高速変動電場下で誘電体の電子状態をリアルタイムで観測――鉛を使わない強誘電体材料開発に道筋 広島大学ら

広島大学は2021年3月4日、同大大学院先進理工系科学研究科の中島伸夫准教授らが、東京工業大学、静岡大学、高エネルギー加速器研究機構、ラトビア大学の研究者と共同で、チタン酸バリウム薄膜に交流電場をかけた際に引き起こされる電子状態変化のリアルタイム観測に成功したと発表した。この観測により、チタン酸バリウム中のバリウムイオンとチタンイオンの静電相互作用を発見したという。

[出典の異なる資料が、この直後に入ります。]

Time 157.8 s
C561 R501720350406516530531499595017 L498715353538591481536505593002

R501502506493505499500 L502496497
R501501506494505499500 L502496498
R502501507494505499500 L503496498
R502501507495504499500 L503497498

チタン酸バリウムは、チタン(陽イオン)と酸素(陰イオン)の原子位置が結晶格子の中で相対的に変位することで電気を蓄える特異な性質(強誘電性)を示す。しかし、チタン(Ti)と同じ陽イオンであるバリウム(Ba)については、それらがその性質にどのように寄与しているのか十分に理解されていなかった。特に外部から加えた速い電圧変化に対して、どのように元素間の結合状態が追随し、強誘電性として現れているのかが未解明だった。

研究では、チタンの電子状態をリアルタイムに新たな観点から観測を実施。KEKのフォトンファクトリーで放射光X線の特性である元素種を見分ける能力と、マイクロ秒以下で信号を処理できる回路を備えた検出器を組み合わせて測定した。

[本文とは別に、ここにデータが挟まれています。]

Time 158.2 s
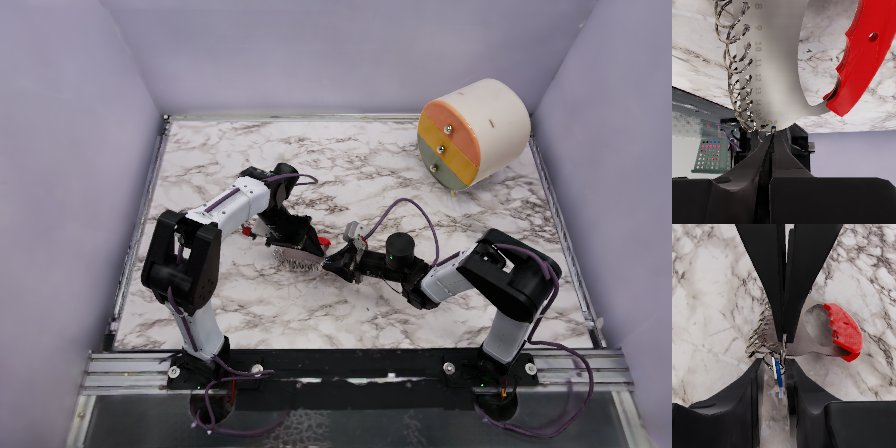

その結果、強誘電性の主役であるチタンと酸素の共有結合の強度変化に加え、電圧が変化するタイミングに合わせて、陽イオン同士であるバリウムとチタンの間に働く静電相互作用の存在とその強度変化の測定に成功した。これまで陽イオンであるバリウムは陰イオンの酸素と電子軌道が混成すると理解されていたが、この研究成果により陽イオン同士のバリウムとチタンの間にも電子相関があることが明らかになった。

広島大学は、本研究の成果により、人体に有害な鉛を含む圧電セラミックスの代替材料として期待されているチタン酸バリウムの圧電セラミックス材料としての新たな道筋が示されたという。開発したサブマイクロ秒時間分解と軟X線吸収を組み合わせた時間分解X線吸収分光法により、電場をかけた条件下の誘電体材料だけでなく、応力を加えた条件下の圧電体材料や、パルス磁場下の磁性体材料などさまざまな物質研究の有効な手法になることが期待できるとしている。